FIC Mailer, Norman — Armies of the Night (C/BV) Winner of both the Pulitzer Prize and the National Book Award, Armies of the Night uniquely and unforgettably captures the Sixties’ tidal wave of love and rage. The setting is the anti-war march on Washington, October 21, 1967. Helicopters hover overhead and federal marshals and soldiers with fixed bayonets await marchers on the Pentagon steps. Among the marchers is a writer named Norman Mailer. From his own singular participation in the day’s events and his even more extraordinary perceptions comes a classic work that deliberately explores the space between fiction and traditional reportage. Intellectuals and hippies, clergymen and cops, poets and army MPs crowd the pages of a book in which facts are fused with techniques of fiction to create the nerve-end reality of experiential truth.

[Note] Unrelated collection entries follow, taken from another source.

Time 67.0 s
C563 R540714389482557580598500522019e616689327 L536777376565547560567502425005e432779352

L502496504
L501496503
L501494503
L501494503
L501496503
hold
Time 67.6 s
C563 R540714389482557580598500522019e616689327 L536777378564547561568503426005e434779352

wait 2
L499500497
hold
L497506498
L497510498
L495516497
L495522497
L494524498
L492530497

FIC Marlantes, Karl — Matterhorn: A Novel (ALL) Matterhorn was written by a highly decorated Vietnam veteran. It is the story of a young Marine lieutenant, Waino Mellas, and his comrades in Bravo Company, who are dropped into the mountain jungle of Vietnam. They must confront not merely the North Vietnamese but also monsoon rain and mud, leeches and tigers, disease and malnutrition. Almost as daunting, it turns out, are the obstacles they discover between each other: racial tension, competing ambitions, and duplicitous superior officers. But when the company finds itself surrounded and outnumbered by a massive enemy regiment, the Marines are thrust into the raw and all-consuming terror of combat. The experience will change them forever.

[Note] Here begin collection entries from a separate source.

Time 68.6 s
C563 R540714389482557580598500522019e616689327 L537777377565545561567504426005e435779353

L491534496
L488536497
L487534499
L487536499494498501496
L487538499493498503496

FIC Mason, Bobbie Ann Mason — In Country (C/BV) In Country is a coming-of-age novel in which the Vietnam War is central to the life of young Sam Hughes whose father was killed in Vietnam when she was a young girl. It explores the impact of Vietnam on both the generation that served and the generation that followed them. Sam is now living in rural Kentucky with her uncle Emmett who also served in Vietnam. Sam comes to feel that in order to understand her own life she must understand the experience of her father and of her uncle and his veteran friends. They are a central part of her life, but they remain silent about their experiences.

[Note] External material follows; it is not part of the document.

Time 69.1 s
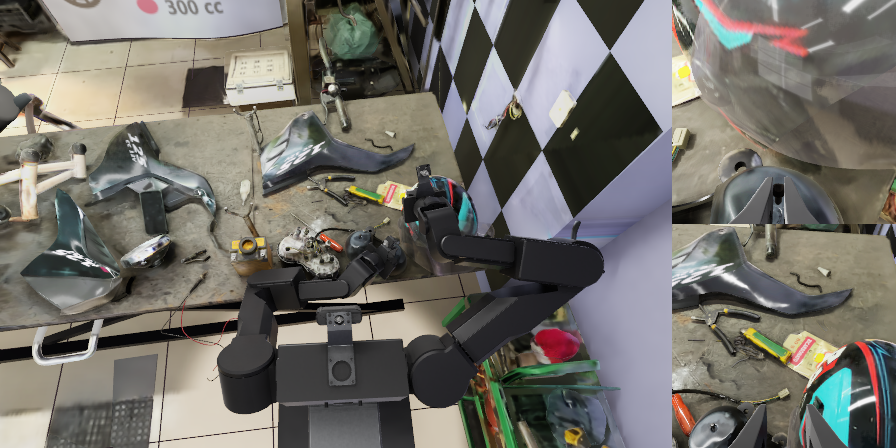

FIC Nguyen, Viet Thanh — The Sympathizer (C/BV) The Sympathizer, was the winner of the 2016 Pulitzer Prize for Fiction. The narrator is a communist double agent who is a captain in the South Vietnamese army. He escapes to America after the Fall of Saigon, from where he secretly reports on the activities of the exiled South Vietnamese military in Los Angeles to his Communist superiors in Vietnam. Captured on an ill-conceived mission he undertakes with a friend who has insisted upon returning to Vietnam, he is interrogated and tortured by those he has helped to win the war. “Haunted by a faith he no longer accepts, insecure in the communist ideology he has embraced, the spy sweeps a vision sharpened by disillusionment across the tangled individual psyches of those close to him a friend, a lover, a comrade and into the warped motives of the imperialists and ideologues governing the world he must navigate.” (From the Booklist review) FIC Ninh, Bio — The Sorrow of War (C/BV) Bao Ninh, a former North Vietnamese soldier, provides a strikingly honest look at how the Vietnam War forever changed his life, his country, and the people who live there. The novel opens just after the war, with Kien working in a unit that recovers soldiers' corpses. Revisiting the sites of battles raises emotional ghosts for him, "a parade of horrific memories" that threatens his sanity. He finds that writing about those years is the only way to purge them. Juxtaposing battle scenes with dreams and childhood remembrances as well as events in Kien's postwar life, this chaotically plotted book builds to a climax of brutality.